揭开燃烧之谜

揭开燃烧之谜

普利斯特利发现氧气时,正在英国舍尔伯恩伯爵的图书馆里工作。两个月后—1774年10月,他随着舍尔伯恩伯爵到欧洲各国去旅行。

当他们经过法国首都巴黎的时候,普利斯特利应邀拜访了好客的法国著名化学家安托万-洛朗·拉瓦锡。他们在吃饭的时候,普利斯特利谈起自己两个月前的新发现。饭后,他在拉瓦锡的邀请下,把自己的实验表演了一遍。

拉瓦锡看了这个实验,深受启发。当普利斯特利告辞以后,拉瓦锡回到自己的实验室里,马上动手来做关于三仙丹的分解实验。

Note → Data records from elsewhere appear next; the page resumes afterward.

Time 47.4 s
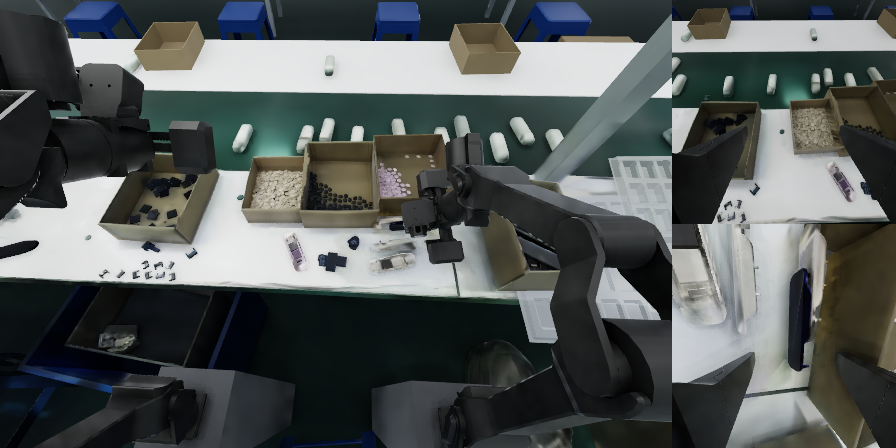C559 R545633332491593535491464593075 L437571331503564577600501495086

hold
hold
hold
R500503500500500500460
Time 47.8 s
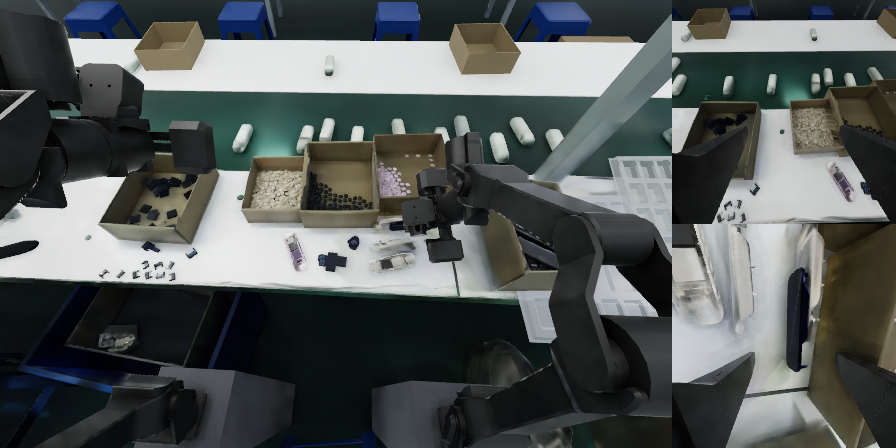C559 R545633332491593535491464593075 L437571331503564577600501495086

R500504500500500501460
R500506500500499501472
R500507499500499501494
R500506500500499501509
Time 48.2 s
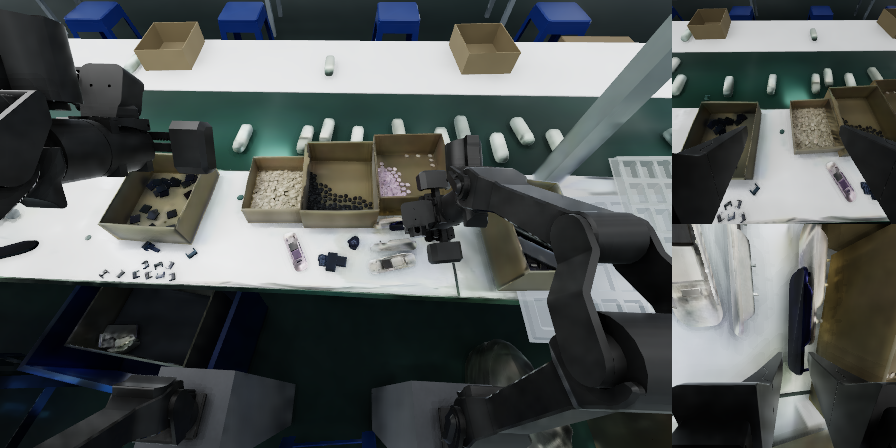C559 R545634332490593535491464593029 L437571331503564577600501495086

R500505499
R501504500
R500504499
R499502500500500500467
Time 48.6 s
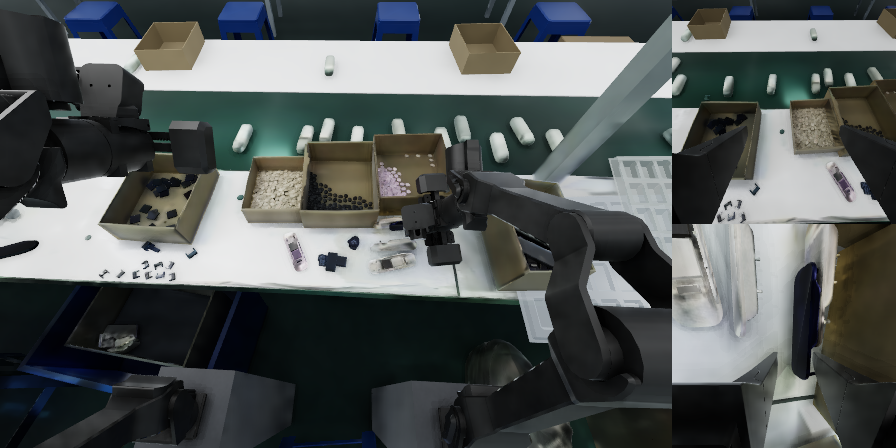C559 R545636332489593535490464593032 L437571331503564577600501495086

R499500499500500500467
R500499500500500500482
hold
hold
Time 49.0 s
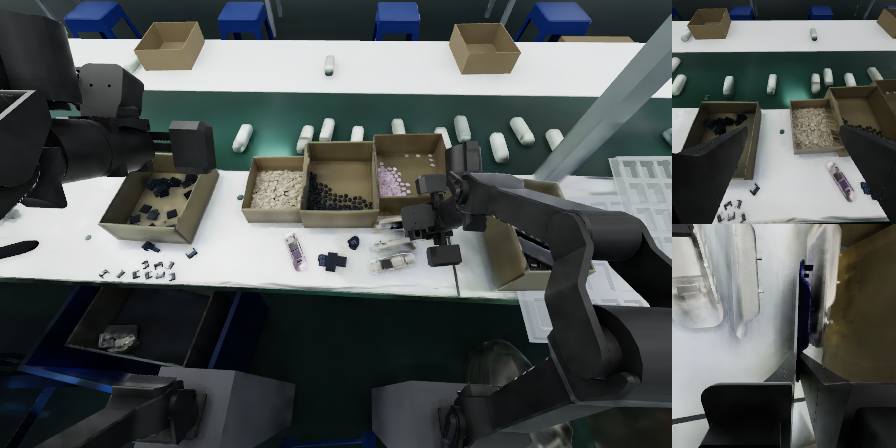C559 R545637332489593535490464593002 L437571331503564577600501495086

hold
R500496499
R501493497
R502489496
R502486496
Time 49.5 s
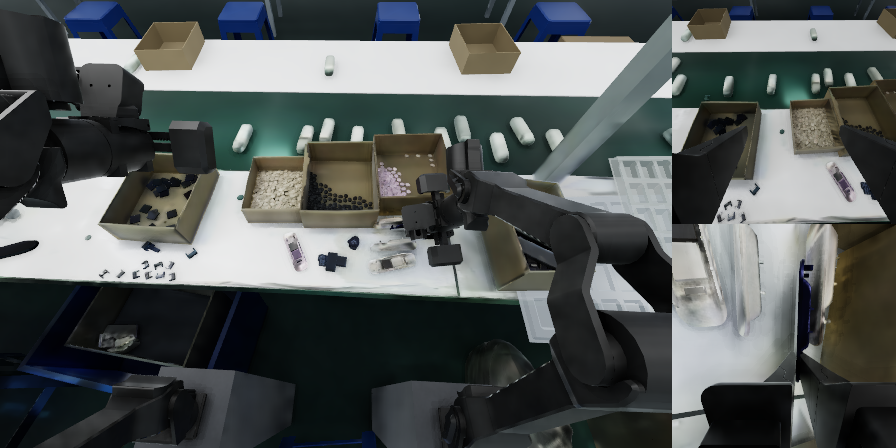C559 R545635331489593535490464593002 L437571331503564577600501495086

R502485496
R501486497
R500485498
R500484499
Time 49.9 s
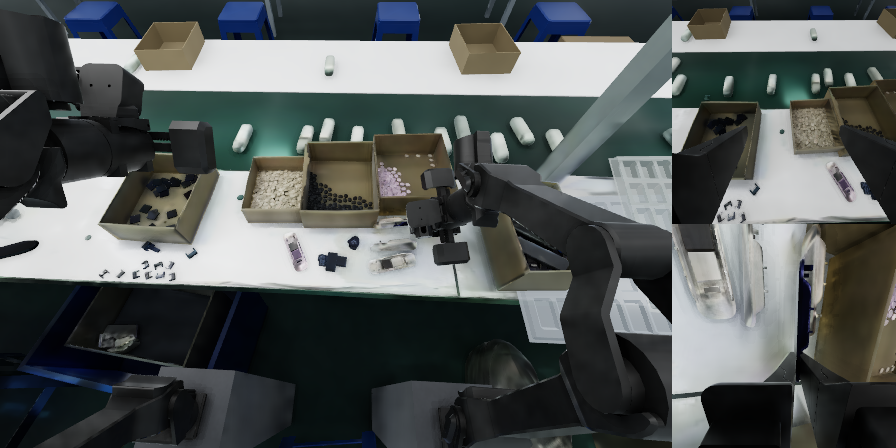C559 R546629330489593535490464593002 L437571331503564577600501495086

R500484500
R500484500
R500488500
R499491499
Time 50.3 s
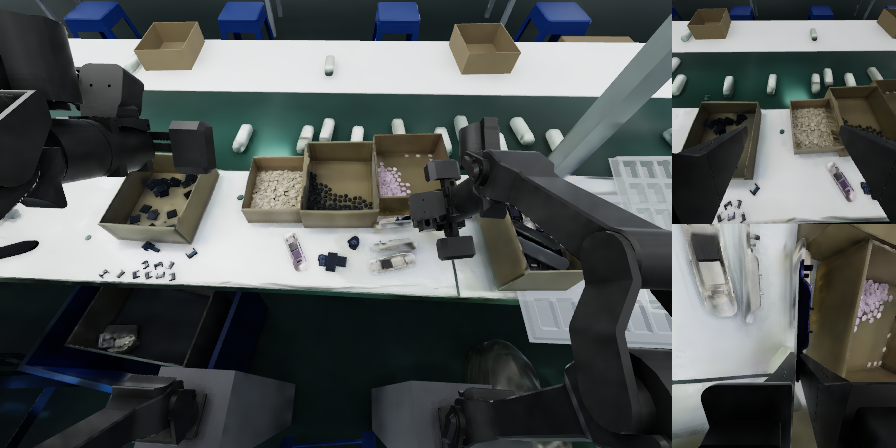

拉瓦锡于1743年8月26日诞生在巴黎一个富裕的家庭里。他的父亲是巴黎有名的律师。拉瓦锡靠着阔绰的父亲,20岁时,便从巴黎的马萨林学院毕业,然后又念完了法律系,取得律师的头衔。

拉瓦锡是一个博学的人,精通好几门学科。从1769年开始,拉瓦锡把注意力转移到化学上来。

1774年,也就是在罗蒙诺索夫校核波义耳的实验18年之后,拉瓦锡又重复做了这个实验。他同样发现了:如果把容器密闭起来,加热后容器和金属的总质量没有增加;但是,如果敞着口加热,那么,容器和金属的总质量就会增加。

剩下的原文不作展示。